Et de rappeler : Entre l’audience et hier, rien n’a fuité. Seuls les trois juges et le greffier étaient au courant de la décision de jugement. Il y a une culture des juges de ne pas faire fuiter d’informations. Je vois en cela une preuve de leur indépendance. Qui peut dire que ces juges ont répondu à une commande politique de qui que ce soit ? Personne. J’ai la conviction que la décision est de nature juridique et non pas politique comme le dénoncent certains.”

Le parquet national financier blâmé

Ce ne sont pas tant les trois juges du tribunal correctionnel de Paris qui ont été critiqué. Plutôt les magistrats du parquet national financier (PNF). Le président du parti Les Républicains, Christian Jacob a par exemple pointé “la sévérité de la peine retenue” et la “disproportion révélatrice de l’acharnement judiciaire d’une institution déjà très contestée”. Ajoutant que “toute la lumière devra être faite sur les méthodes et l’indépendance du #PNF.” 

“Il y a un débat sur le statut du parquet [le PNF, ndlr] vis à vis de son indépendance, confirme Magali Lafourcade, la magistrate, par ailleurs chargée de cours à Sciences Po Paris. C’est un ministère public dont les procureurs sont nommés par l’exécutif. En revanche, concernant le tribunal correctionnel (qui a condamné Nicolas Sarkozy, ndlr), il n’y a pas de débat sur l’indépendance des juges, la décision est fondée en droit.” Et l’avocat François Saint-Pierre de conclure :Je suis partisan d’une indépendance totale des procureurs. Et pour cela, il ne faut plus qu’ils soient nommés par l’exécutif.”

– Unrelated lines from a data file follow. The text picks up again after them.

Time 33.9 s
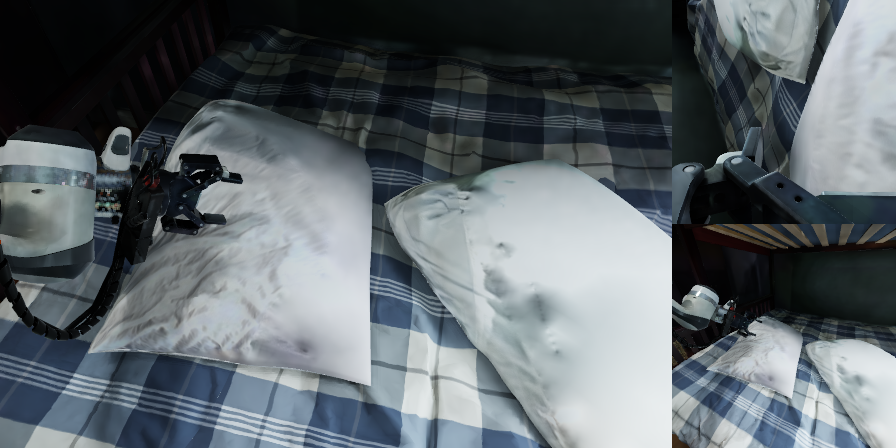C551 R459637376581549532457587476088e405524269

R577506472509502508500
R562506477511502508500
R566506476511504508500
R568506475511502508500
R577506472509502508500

Le PNF — cette institution judiciaire française créée en décembre 2013 pour traquer la grande délinquance économique et financière — est en effet critiquée par certains depuis ses débuts. Ces détracteurs lui reprochent aussi ses méthodes d’enquête musclées.

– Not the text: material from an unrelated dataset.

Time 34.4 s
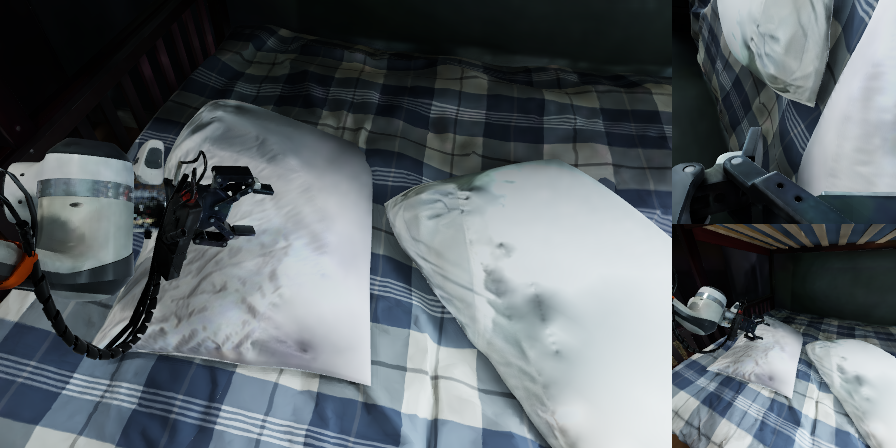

Dernier scandale en date, celui des fadettes d’avocats épluchées, justement, dans “l’affaire des écoutes” qui ont valu deux inspections à cette institution encore jeune, née après l’affaire Cahuzac, révélée par Mediapart en 2013. “On nous a accusés de vacuité. On nous a dit que ce dossier était vide, a expliqué ce matin Jean-François Bonhert, le procureur national financier au micro de RTL. Je rappellerais que le parquet a requis à l’audience pendant cinq heures. Cinq heures de démonstration”, a‑t-il défendu face aux nombreuses accusations visant le PNF. Une conversation entre un client et son avocat — les fameuses fadettes, ndlr — peut donc être utilisée contre lui, “à partir du moment où on nous donne le feu vert au plan de la jurisprudence. Ça ne me choque pas dès lors que la loi le permet” a‑t-il poursuivi.

Si la décision du tribunal de Paris concernant “l’affaire Bismuth” — l’autre nom de l’affaire des écoutes — ne suit pas complètement les réquisitions du PNF, elle va tout de même permettre de lui redonner un peu de crédit.